Bandwidth Results for GeForce 8800 GTX on old Mac Clarifying Device to Host BW Results

I recently installed the 8800 GTX card on my old Mac Pro (has PCIe Gen1 connector).

The “bandwidthTest” compiled from the toolkit gave the following result

Quick Mode
Host to Device Bandwidth for Pageable memory
.
Transfer Size (Bytes) Bandwidth(MB/s)
33554432 1489.4

Quick Mode
Device to Host Bandwidth for Pageable memory
.
Transfer Size (Bytes) Bandwidth(MB/s)
33554432 1222.8

Quick Mode
Device to Device Bandwidth
.
Transfer Size (Bytes) Bandwidth(MB/s)
33554432 44425.9

&&&& Test PASSED

Since the old Mac Pro is x16 Gen1, I was expecting close to 4 GB/sec bandwidth. I only see around 1.2GB/sec to 1.5GB/sec.

I was wondering if you have observed the same results.

This is normal for pageable memory (at least on Linux systems). Try running the bandwidth test with --memory=pinned. You can allocate pinned memory in your application using cudaMallocHost().

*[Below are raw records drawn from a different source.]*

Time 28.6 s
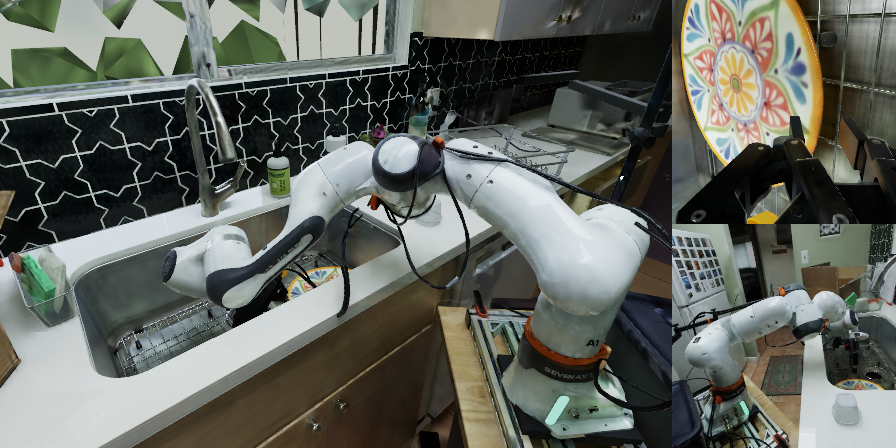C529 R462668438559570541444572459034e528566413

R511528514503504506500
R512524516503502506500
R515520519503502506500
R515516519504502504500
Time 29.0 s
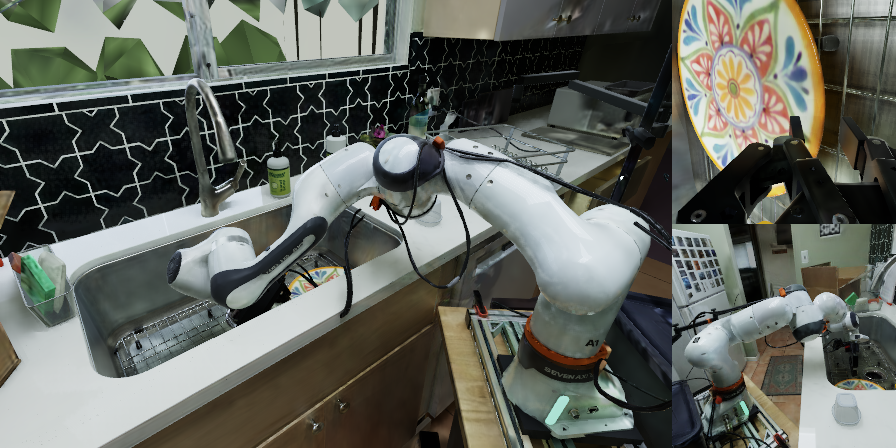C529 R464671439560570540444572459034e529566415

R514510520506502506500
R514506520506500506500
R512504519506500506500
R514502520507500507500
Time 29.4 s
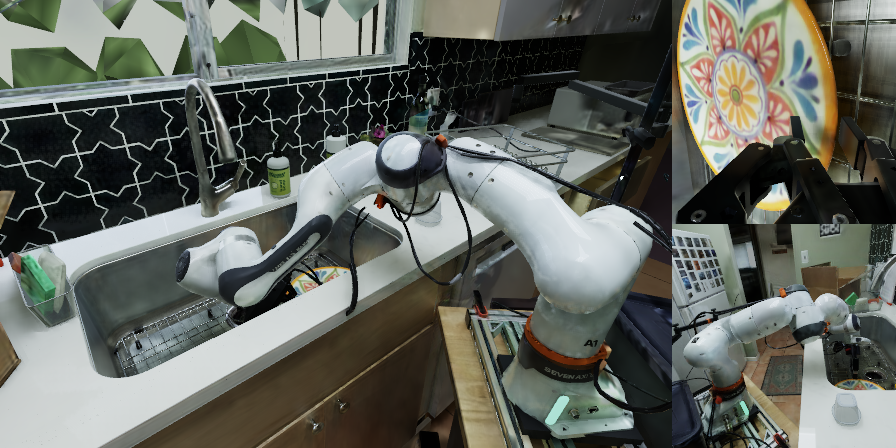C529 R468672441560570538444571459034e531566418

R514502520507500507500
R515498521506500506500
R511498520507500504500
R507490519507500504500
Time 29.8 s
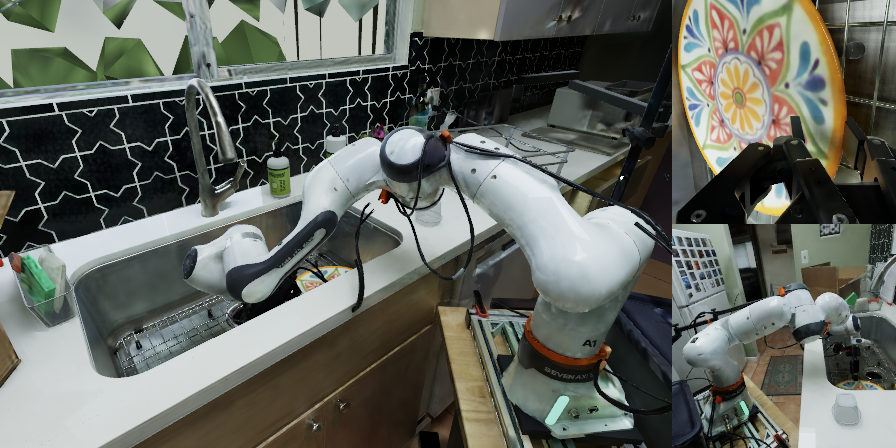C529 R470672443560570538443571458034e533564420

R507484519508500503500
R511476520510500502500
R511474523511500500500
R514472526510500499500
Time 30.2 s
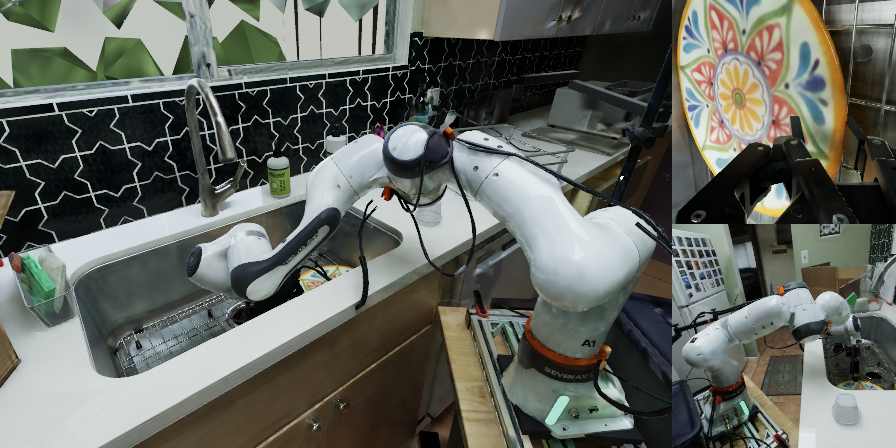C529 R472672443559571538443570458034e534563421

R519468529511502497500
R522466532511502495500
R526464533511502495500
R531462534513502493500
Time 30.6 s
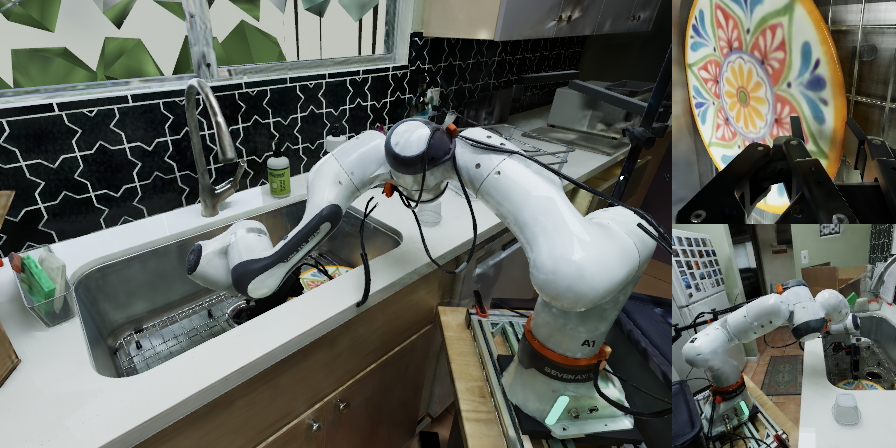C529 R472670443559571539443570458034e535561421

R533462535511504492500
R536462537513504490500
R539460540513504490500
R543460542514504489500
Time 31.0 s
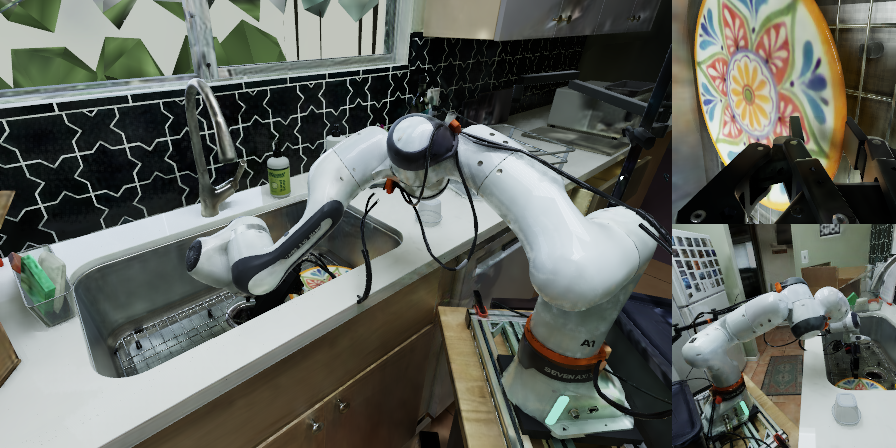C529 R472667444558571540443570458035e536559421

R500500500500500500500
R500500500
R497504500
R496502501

More surprising to me is your Device-to-Device bandwidth. We see 70700 MB/sec on our 8800 GTX cards installed in a Linux server, and I would expect that number to be mostly independent of operating system.

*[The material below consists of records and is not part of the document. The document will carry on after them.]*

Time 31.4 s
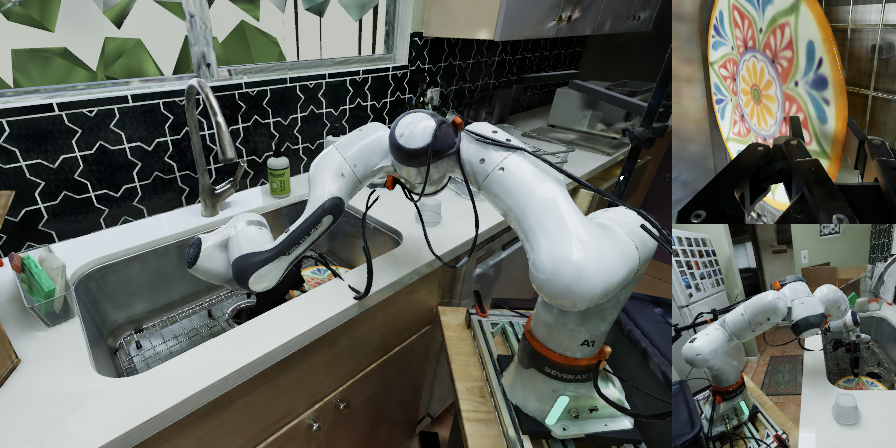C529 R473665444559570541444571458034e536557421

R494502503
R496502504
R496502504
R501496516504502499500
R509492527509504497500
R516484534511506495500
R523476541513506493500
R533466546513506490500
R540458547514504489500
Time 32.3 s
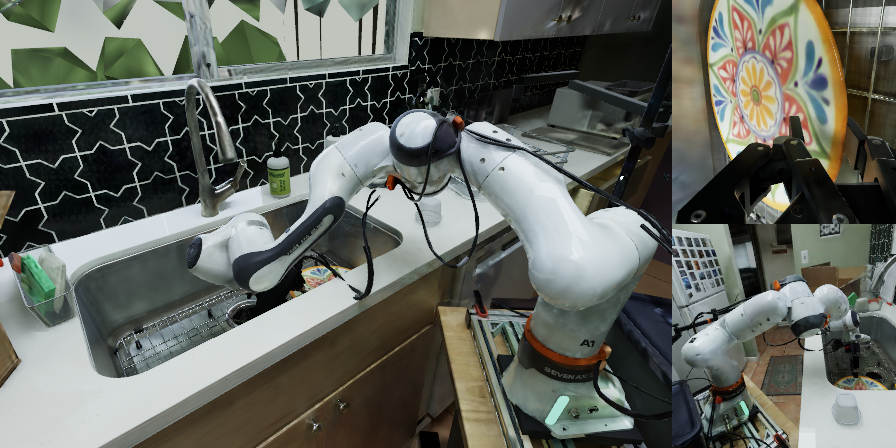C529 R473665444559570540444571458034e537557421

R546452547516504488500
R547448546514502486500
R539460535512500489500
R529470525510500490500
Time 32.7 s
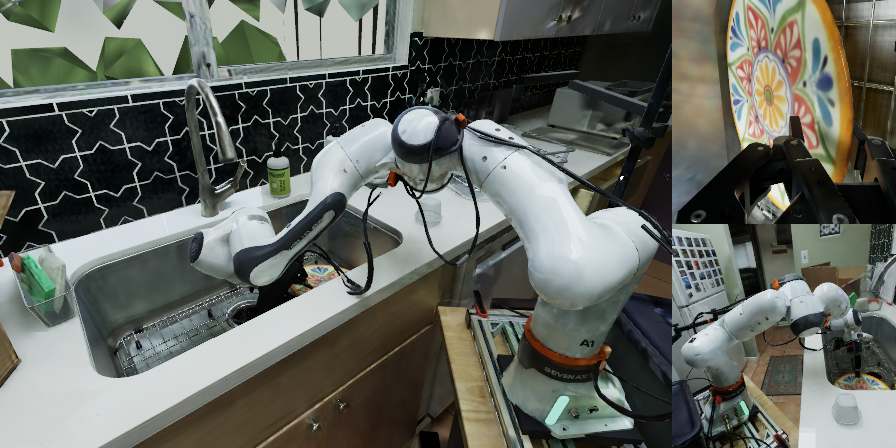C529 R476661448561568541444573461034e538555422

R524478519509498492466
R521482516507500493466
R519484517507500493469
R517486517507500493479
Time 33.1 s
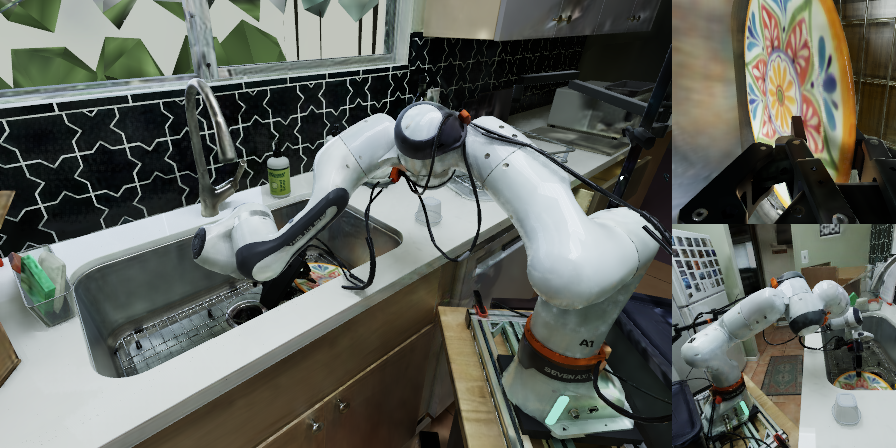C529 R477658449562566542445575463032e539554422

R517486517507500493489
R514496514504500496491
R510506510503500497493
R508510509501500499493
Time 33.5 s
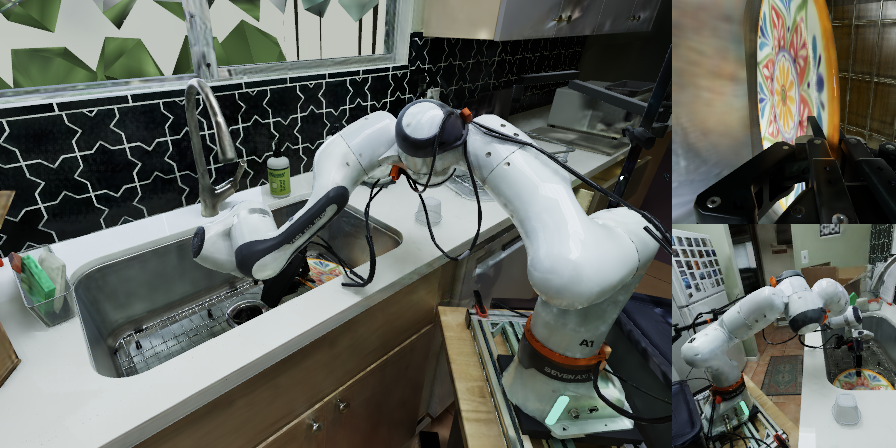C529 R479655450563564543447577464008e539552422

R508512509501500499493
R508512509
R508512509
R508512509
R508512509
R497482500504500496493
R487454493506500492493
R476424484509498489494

Thanks. That explains it. Tried with --memory=pinned that you suggested, now I get 2.5GB/sec to 3.1GB/sec bandwidth. Seems reasonable.

I am still getting 44253 MB/sec. I need to investigate this. Should be independent of whether the card has PCIe Gen1 or Gen2 interface.

Are you using a 8800 GTX or a GT?
The GT has a 256 bit memory controller ( compared to the 378 of the GTX), so the 44GB/s are expected. The device to device bandwidth is not related to Gen1 or Gen2 interface.

BTW peak data transfer on a Gen1 x16 is 3.2 GB/s (due to the PCI-e 8/10 encoding), so with pinned memory you are very close to the limit.

Like Hillary, I misspoke. The card on my old Mac Pro is 8800 GT. Its global memory BW is 57.6 GB/sec. The 8800 GTX card’s global memory BW is 86.4 GB/sec. So the number 44253 MB/sec seems reasonable.